Engineering Contradictions & Design Principles
Engineering Contradiction Analysis
1Adaptability or versatility
If automated object detection is used to identify regions of interest without template matching, then the system can handle non-standardized document formats, but the precision of region boundary identification decreases
Solution Approach 1:
The system dynamically adjusts the region of interest boundaries by generating multiple candidate regions with different dimensions and positions.

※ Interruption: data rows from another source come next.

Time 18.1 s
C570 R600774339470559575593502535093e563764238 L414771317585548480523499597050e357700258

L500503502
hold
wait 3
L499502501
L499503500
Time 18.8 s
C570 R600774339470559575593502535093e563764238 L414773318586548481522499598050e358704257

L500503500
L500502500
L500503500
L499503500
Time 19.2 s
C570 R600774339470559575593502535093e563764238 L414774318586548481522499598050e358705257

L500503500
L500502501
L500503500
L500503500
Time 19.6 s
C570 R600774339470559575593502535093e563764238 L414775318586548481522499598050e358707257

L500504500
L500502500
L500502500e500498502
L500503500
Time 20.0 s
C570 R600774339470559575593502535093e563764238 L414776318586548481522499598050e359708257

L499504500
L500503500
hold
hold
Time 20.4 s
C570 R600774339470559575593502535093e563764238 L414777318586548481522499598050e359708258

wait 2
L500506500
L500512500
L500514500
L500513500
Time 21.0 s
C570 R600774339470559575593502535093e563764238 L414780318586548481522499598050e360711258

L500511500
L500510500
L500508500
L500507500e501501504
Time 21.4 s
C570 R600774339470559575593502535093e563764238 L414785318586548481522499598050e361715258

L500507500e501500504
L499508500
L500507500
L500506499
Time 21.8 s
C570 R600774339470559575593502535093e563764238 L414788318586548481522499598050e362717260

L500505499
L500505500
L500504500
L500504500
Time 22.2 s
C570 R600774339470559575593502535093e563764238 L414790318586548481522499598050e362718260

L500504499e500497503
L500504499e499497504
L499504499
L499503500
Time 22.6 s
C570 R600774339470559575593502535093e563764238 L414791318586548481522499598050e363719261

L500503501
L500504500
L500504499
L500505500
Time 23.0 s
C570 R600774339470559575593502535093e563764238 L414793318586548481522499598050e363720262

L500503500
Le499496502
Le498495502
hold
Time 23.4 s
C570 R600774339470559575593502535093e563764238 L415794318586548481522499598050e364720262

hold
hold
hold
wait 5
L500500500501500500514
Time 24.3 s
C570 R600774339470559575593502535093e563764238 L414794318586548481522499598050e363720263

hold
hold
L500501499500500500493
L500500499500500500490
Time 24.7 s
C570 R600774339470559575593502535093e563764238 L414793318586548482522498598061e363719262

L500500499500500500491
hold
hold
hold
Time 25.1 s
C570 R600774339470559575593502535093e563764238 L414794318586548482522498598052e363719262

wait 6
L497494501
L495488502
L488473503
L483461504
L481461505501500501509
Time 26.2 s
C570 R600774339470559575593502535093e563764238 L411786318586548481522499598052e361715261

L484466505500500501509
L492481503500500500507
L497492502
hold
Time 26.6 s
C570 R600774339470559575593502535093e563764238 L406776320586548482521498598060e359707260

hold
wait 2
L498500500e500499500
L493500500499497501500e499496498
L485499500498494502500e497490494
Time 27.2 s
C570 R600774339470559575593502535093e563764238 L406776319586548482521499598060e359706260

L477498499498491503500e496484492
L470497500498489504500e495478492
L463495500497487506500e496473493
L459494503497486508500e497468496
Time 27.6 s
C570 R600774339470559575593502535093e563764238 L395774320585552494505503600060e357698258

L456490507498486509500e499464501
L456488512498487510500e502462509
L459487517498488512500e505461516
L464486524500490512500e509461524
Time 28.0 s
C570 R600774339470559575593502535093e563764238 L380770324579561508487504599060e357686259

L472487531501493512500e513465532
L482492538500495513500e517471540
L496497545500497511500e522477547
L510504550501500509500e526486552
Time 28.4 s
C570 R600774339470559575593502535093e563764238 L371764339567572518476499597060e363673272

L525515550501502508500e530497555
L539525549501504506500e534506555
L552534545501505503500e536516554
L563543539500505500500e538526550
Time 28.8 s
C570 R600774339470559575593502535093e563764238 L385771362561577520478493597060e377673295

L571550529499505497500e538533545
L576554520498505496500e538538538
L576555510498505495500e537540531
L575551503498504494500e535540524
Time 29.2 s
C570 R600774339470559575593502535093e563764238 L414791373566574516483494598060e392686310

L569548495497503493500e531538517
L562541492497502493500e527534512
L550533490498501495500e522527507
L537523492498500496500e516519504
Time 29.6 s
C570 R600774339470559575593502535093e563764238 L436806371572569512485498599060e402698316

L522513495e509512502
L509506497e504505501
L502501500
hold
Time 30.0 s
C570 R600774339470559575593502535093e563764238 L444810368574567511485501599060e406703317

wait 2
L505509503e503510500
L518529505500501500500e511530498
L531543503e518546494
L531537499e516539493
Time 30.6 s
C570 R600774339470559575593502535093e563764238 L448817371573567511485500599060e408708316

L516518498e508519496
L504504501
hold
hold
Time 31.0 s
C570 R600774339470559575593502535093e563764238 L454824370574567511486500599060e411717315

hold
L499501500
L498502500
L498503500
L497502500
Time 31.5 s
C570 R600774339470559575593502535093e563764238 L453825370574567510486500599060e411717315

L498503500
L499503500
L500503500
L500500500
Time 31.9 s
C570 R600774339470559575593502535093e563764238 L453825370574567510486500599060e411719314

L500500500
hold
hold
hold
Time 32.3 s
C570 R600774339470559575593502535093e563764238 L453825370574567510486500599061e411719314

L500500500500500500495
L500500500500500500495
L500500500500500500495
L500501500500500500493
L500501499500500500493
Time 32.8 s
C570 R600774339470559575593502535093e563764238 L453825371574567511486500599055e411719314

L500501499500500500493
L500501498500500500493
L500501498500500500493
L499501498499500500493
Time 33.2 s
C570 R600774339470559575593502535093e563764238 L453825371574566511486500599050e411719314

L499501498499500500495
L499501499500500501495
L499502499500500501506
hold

Instead of using fixed template-based regions, the object detection model generates variable regions that adapt to each document's unique layout, resolving the contradiction between handling non-standardized formats and maintaining precise boundary identification.
Solution Approach 2:
The system changes the parameters of region boundaries by generating multiple candidate regions with varying dimensions, positions, and aspect ratios. This allows the system to adapt to different document formats while maintaining accurate identification of alterable parameters through subsequent verification steps.
2Measurement precision
If the region of interest is tightly bounded to only include the alterable parameter, then the detection precision for that parameter improves, but background information that could provide fraud detection cues is excluded
Solution Approach 1:
The system segments the document into multiple regions: a primary region of interest containing the alterable parameter and surrounding context, and additional candidate regions that may contain relevant background information. This segmentation allows the system to focus detection efforts on the primary region while preserving access to background cues in candidate regions for comprehensive fraud analysis.
Solution Approach 2:
The system implements a nested region structure where multiple candidate regions are generated at different scales and positions. The primary region of interest is nested within a larger context region, which itself is nested within the full document. This nested structure allows simultaneous access to both precise parameter boundaries and broader background information for fraud detection.
3Reliability
If multiple candidate regions are generated and evaluated, then the fraud detection accuracy improves, but the computational processing time increases
Solution Approach 1:
The system generates multiple candidate regions but does not evaluate all of them with equal computational resources. Instead, it performs a primary evaluation on the most likely region and only conducts additional verification on candidate regions that show potential anomalies or have high relevance scores, reducing unnecessary computational overhead while maintaining high detection accuracy.
Solution Approach 2:
The system performs preliminary filtering and scoring of candidate regions before conducting full fraud detection analysis. By pre-evaluating regions based on basic features and confidence scores, the system identifies and prioritizes the most promising candidates for detailed analysis, thereby reducing overall processing time while maintaining high accuracy.
Data Source
AI summary
Systems and methods of electronic altered document detection. The system may conduct operations of a method to: retrieve image data representing an alterable document and determine a target region of interest representing a boundary of an alterable parameter associated with the alterable document. The system may conduct operations to generate a tuned region of interest by calibrating the target region of interest based on an object detection model. The tuned region of interest may include a re-dimensioned boundary of the alterable parameter of interest. The object detection model may be prior-trained based on non-standardized alterable documents. The system may conduct operations to generate, based on the tuned region of interest, a prediction value representing whether the alterable document was subject to unauthorized alteration and transmit a signal representing the prediction value for identifying alterable documents for downstream document deconstruction operations.